El problema fundamental que plantea “Verde” es el tema de la incomunicación que lleva a la violencia, sea esta auto-inflingida o hacia los demás. En la vida actual, alienada y solitaria, pareciera que mientras más tratamos de comunicarnos con un otro, cualquier otro, más nos hundimos en un sinsentido y un pesar.

Por Pablo Molina G. y Daniela Fuentes P.

Verde (2014) es el tercer largometraje de Yerko Espinoza -luego de Sin sangre nunca (2012) y Mami (2014)- que tuvo su estreno mundial durante el DIVA Film Fest 2014, en Valparaíso. Si bien podemos afirmar que esta película tiene conexiones con Sin sangre nunca, no podríamos realizar un análisis respecto a Verde y los largometrajes anteriores de Espinoza en busca de vasos comunicantes, ya que no hemos tenido la oportunidad de ver Mami.

Verde versa en la relación de Manuel (Guillermo Placencia) y Gaviota (Gabriela Zegers), centrada espacialmente en el baño de una antigua casa de Valparaíso. La película gira entorno a los diálogos que ambos mantienen, palabras compartidas con altibajos, momentos alegres, amargos y violentos. Sobre todo al principio, el personaje de Manuel nos cautiva con su mirada adolorida, una soledad o hastío inexplicable que deambula en sus ojos, el cual finalmente explota en un dolor que carcome su cara ¿Será por el cotidiano vivir?, ¿el tedio existencial?, ¿un trauma de niñez? o ¿una serie de errores irremediables de los que se arrepiente?

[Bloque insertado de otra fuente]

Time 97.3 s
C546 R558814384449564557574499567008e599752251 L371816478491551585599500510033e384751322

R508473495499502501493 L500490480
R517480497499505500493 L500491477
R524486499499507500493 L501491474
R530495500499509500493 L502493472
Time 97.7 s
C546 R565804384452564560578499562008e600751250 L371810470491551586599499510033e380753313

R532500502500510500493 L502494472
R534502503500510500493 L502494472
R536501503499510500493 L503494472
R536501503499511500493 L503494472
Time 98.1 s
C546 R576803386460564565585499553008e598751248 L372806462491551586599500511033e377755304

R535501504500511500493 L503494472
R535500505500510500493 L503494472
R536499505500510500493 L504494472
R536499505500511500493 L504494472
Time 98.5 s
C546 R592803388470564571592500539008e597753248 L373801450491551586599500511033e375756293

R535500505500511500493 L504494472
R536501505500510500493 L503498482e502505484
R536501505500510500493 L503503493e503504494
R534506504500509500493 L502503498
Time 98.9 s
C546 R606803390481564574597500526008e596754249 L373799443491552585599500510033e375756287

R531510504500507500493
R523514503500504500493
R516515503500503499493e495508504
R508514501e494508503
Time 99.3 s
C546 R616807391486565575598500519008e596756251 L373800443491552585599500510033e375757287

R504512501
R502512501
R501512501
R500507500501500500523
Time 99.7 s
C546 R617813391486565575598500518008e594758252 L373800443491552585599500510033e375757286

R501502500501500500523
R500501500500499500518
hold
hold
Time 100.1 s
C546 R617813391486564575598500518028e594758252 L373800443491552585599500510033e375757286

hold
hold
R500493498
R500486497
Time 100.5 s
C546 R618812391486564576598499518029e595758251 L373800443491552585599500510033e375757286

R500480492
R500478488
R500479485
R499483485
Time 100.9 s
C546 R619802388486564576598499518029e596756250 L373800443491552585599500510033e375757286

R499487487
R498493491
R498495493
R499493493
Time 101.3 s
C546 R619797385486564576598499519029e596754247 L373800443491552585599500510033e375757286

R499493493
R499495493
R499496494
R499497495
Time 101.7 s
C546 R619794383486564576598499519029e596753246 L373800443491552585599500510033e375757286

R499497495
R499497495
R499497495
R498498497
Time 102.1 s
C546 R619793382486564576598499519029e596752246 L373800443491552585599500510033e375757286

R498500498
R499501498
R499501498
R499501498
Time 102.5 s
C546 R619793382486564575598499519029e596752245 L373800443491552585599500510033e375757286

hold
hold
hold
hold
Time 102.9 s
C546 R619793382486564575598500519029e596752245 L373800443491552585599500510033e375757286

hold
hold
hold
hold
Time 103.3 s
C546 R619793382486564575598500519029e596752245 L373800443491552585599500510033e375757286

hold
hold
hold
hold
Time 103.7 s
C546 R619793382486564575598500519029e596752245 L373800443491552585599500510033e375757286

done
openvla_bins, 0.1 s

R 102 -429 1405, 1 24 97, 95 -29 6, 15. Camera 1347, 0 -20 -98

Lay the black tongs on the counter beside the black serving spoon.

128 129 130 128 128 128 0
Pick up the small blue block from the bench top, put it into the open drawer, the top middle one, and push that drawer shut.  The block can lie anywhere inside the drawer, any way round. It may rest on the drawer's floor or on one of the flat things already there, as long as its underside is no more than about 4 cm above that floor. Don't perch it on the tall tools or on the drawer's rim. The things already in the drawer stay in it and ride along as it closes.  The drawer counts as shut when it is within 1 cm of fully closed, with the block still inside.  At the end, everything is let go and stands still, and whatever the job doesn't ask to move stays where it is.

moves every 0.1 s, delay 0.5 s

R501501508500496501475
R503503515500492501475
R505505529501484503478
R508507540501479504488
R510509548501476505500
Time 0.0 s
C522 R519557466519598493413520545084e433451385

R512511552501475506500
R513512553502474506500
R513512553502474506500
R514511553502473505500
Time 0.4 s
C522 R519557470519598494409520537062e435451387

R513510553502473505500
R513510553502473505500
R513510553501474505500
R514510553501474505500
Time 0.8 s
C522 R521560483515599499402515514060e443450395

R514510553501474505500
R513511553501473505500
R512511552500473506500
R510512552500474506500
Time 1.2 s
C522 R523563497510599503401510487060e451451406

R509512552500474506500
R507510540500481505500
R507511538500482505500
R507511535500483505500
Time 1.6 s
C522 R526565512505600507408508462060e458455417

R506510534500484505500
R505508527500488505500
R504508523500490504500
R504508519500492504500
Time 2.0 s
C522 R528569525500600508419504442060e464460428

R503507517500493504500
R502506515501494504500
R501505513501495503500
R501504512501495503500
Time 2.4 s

La facilidad con que en el metraje Manuel y Gaviota se comparten palabras cariñosas, recuerdos, risas y amargos tragos de veneno con una inusitada flexibilidad nos va develando una relación tortuosa a punto de acabar. Parece fascinante que el tono y la forma de usar las palabras que tiene Manuel sea tan similar a las de Yerko, el director, pero ello es como quien dice, parte de la trivia. La elección de los diálogos, a nuestro parecer, es el punto fuerte que comunica Sin sangre nunca con la reciente Verde.

Verde es un largometraje absolutamente minimalista, preciosista y autogestionado, que destaca por un trabajo de dirección de arte absolutamente plausible. Presenta una fotografía muy bien cuidada, naturalista, con colores y movimientos de cámara suaves, lo que contrasta con el decadente escenario en que se desenvuelven los personajes, el que Manuel busca estetizar con plantas que cuida esmeradamente.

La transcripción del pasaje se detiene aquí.